Poor Resolution
Ah, the New Year, that time when a young man’s fancy turns to belaboring his failures and swearing to God Almighty that he’ll do better if you let him live another year. By the way, this post will be all about me and not a rant on anything entertaining, so if you don’t like that, well, I’m still relatively convinced all my readers are fictional entities and this blog amounts to me sitting on a stage in a dark room talking to myself, so I’m not too worried about it. I don’t believe in you! But in case you’re real, and don’t like it, screw you. I don’t blog for you. I blog for posterity.
First, the recap: I made three big resolutions, one that was really out of my control, and two which I could achieve (oh, and the perennial favorite of “get in shape,” which gets the perennial response of “I don’t want to talk about it.”) Needless to say, the one I had no control over was achieved. huzzah! The ones within my control, the not-so-much.
My first resolution was to make a professional-level paying sale of short fiction. This I did, when Baen’s Universe (god bless their charitable souls) bought my short story Spamdemonium in, I don’t know, Octoberish (wedged between the months of Septomething and Notquitember). I say again: huzzah! Spamdemonium will/should/might be out in the June 2k8 issue. I’ll keep you posted.
Second resolution: to write a marketable story every month. Abysmal failure. In 2007, my unbelievably crappy tally is a whopping 2 marketable stories, 3 completed stories that might some day be marketable if I ever get off my ass and edit them which is not bloody likely at the current moment, and approximately 6 jillion half-finished little bleeders that might be stories someday. Wow. Oh yeah, and something like 12 Story Game stories, ranging from short and mediocre to considerably longer and pretty-darn-good-if-I-do-say-so-myself-which-I-do-cause-ain’t-no-one-else-here-okay-this-is-seriously-getting-old-quit-it. So technically, si! on the getting a story done every month, N'ole! on the getting with the marketability up in that piece.
Third resolution: Start that dern-bern-novel you’re always not talking about. First of all, let me say, I am writing this on December 28, and I have a good mind to make it a hootenanny of a weekend and get one going. So there. Second of all, I qualify this as a technical success: I spent about a month working on background and preliminary writings for what I expected to be a stirring scifi epic for the ages, only to find that it was.
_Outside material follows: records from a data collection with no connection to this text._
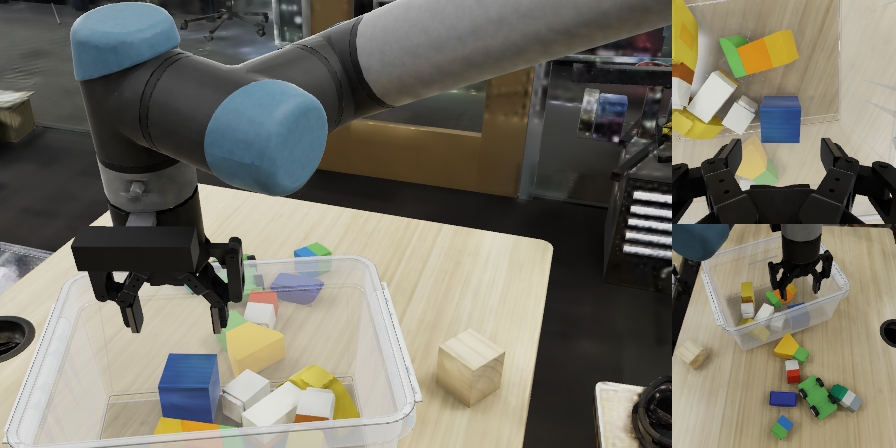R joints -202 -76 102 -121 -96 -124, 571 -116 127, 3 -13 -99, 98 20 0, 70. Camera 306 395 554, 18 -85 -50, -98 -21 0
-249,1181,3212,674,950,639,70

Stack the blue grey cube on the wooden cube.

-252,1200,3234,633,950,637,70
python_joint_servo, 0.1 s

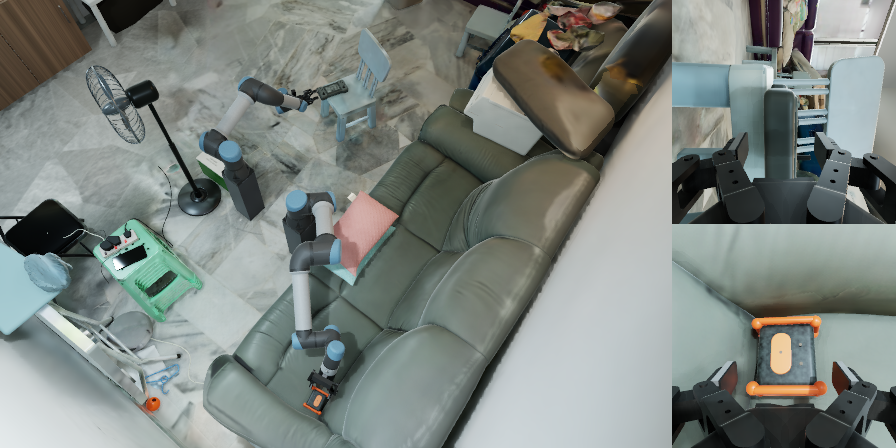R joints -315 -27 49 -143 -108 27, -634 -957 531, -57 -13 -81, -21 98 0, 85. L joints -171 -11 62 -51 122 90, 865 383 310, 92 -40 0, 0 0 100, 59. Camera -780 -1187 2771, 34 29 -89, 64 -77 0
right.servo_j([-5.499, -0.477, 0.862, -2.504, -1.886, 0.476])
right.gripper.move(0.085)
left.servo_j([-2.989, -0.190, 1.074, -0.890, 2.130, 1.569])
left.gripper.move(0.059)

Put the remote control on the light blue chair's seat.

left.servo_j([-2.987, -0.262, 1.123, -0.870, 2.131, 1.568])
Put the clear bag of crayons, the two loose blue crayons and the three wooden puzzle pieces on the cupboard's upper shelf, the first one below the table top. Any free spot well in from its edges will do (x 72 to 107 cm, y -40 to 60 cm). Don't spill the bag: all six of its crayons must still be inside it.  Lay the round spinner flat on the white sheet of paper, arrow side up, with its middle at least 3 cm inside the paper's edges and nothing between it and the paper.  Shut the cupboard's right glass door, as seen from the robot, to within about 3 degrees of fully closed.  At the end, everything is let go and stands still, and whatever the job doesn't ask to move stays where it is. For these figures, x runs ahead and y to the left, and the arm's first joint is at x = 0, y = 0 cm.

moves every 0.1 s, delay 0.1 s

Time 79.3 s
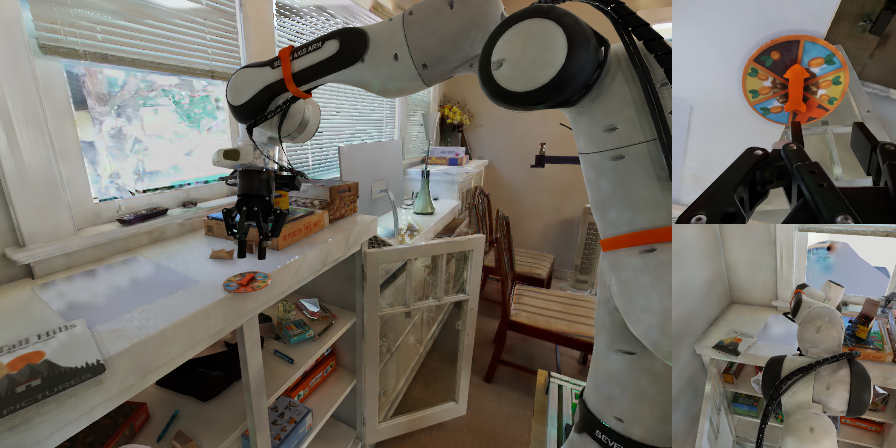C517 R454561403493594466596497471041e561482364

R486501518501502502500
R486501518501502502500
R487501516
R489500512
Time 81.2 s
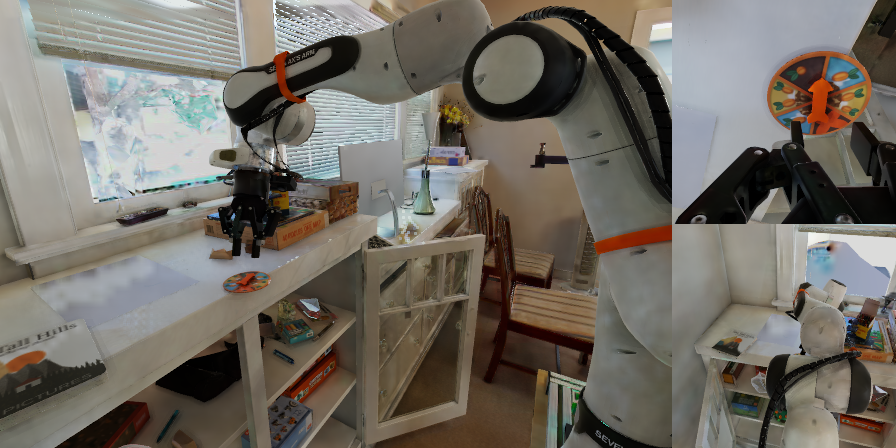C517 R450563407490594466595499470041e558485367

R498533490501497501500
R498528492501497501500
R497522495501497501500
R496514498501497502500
When written by Roger Zelazny. Fifty years ago. Curse you, Lord of Light! But the thing is, I started it, so technically that’s success.
All in all, not too bad. Of course, then there’s my 3rd-Q resolution, reprinted below, in which I promise (threaten) to write a story every month for something like 20 months or so. So far, I am on point with that. And I think I will continue to be on point, with some modifications, which I will discuss in my follow-up post regarding my real honest New Year’s Resolutions! Ooooh!
And yes, I am pushing off the Third Commandment into the New Year. Sorry, but this seemed more amusing. To me. Now excuse me while I push out through this wailing throng of broken-hearted readers to get to the door….
6 Comments:
Please tell me that you aren't using the ole' "Zelazny wrote my story so I can't write it" excuse, 'cause I want to read a modern epic SF.
seriously, I felt really good about my story in which, on a distant planet, the people are controlled by immortal humans who live in space and pretended to be mesopotamian gods. Then at the end of the month, carrie sent me an email with the blurb for Zelazny's Lord of Light, in which, on a distant planet, people are controlled by immortal humans who live in space and pretend to be hindu gods. Dammit!
But actually I picked the beginning of that old manuscript up just today, dusted it off, and decided that I liked what was there, so I'll keep writing, and hopefully somewhere along the way, a new plot will spontaneously generate...
I can relate. I started a huge project last year, at the prompting of an agent. I wrote a 25 page synopsis, handed it to one of my readers who promptly said, "that's a nice version of X."
Which put me off of it for the year.
But what you just described isn't plot, it's the scenario. I mean, that isn't that far off from Star Gate, with the Goa'ould.
I've had a similar short story idea - a King Arthur retelling, except it is a distant planet with a small number of immortal humans who found the planet after 'the exodus'. They orignally land with the 'Prime Directive' non-interference blah blah blah, but over the centuries, they start to add their own DNA to the indigenous primates, eventually leading up to two of the immortal humans being Merlin and Morgan Le Fay, essentially.
Ok, maybe the idea is a little big for a short story....
Patrick, I thought you were going back to that old project this year?
Well, I have three novels/projects that I want to work on. 1 YA SF, 1 Fantasy and 1 YA. The plain YA is the 'easiest' to write - single view point, modern setting - so, in some ways I am leaning toward crunching that out first.
But yeah, I plan on revisiting both the other projects which have each had significant work done on them.
BTW - Did you get my email about those workshop details? The short story workshops are awesome. 4 days with Sheila Williams! That'll teach you something!